Objects/dictobject.c

Source:

cpython 3.14 @ ab2d84fe1023/Objects/dictobject.c

Objects/dictobject.c implements Python's dict type. The current layout uses compact hash tables introduced in Python 3.6: keys and values are stored in insertion order in two parallel arrays, and a separate indices array maps hash buckets to array positions. The file also implements the split-dict optimization for instance __dict__ sharing, and a version tag that increments on every mutation.

Map

LinesSymbolRole
1-200PyDictObject, PyDictKeysObjectStruct definitions; split vs combined table
201-600dictkeys_new, dict_new_presizedAllocators; growth policy
601-1000insertdict, _Py_dict_lookupHash probe and insert
1001-1500dict_merge, PyDict_SetItem, PyDict_DelItemMutation API
1501-2000PyDict_GetItem, PyDict_GetItemWithErrorLookup API
2001-3000dict_keys, dict_values, dict_itemsView objects
3001-4000dict_tp_richcompare, dict_equalEquality comparison
4001-5000Version tag, watchers, type wiringma_version_tag, PyDict_Watch, PyDict_Type

Reading

Compact layout: keys object

PyDictKeysObject holds the indices array (compact int entries whose width depends on table size), the hash/key/value arrays, and metadata. The ma_values pointer on PyDictObject is NULL for combined tables and points to a separate values array for split tables (used by class instances sharing keys).

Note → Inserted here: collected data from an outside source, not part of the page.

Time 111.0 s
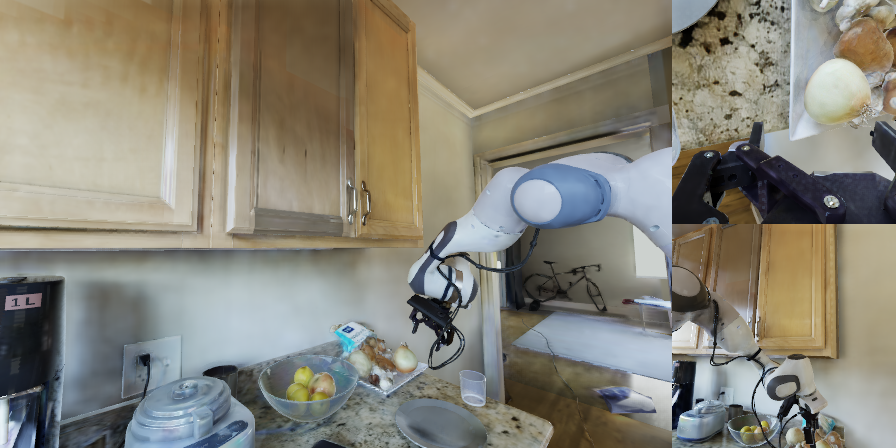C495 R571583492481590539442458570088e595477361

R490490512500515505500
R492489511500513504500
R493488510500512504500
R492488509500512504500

// Objects/dictobject.c:1 PyDictObject
struct _Py_dict_state {
/* free list for dict objects */
};

struct PyDictObject {
PyObject_HEAD
Py_ssize_t ma_used; /* number of items */
uint64_t ma_version_tag; /* incremented on mutation */
PyDictKeysObject *ma_keys;
PyObject **ma_values; /* NULL for combined tables */
};

Probe sequence

_Py_dict_lookup uses open addressing with the probe sequence i = (5*i + perturb + 1) % size where perturb shifts right until it reaches zero. DKIX_EMPTY (-1) terminates the probe; DKIX_DUMMY (-2) marks a deleted slot that must be probed past.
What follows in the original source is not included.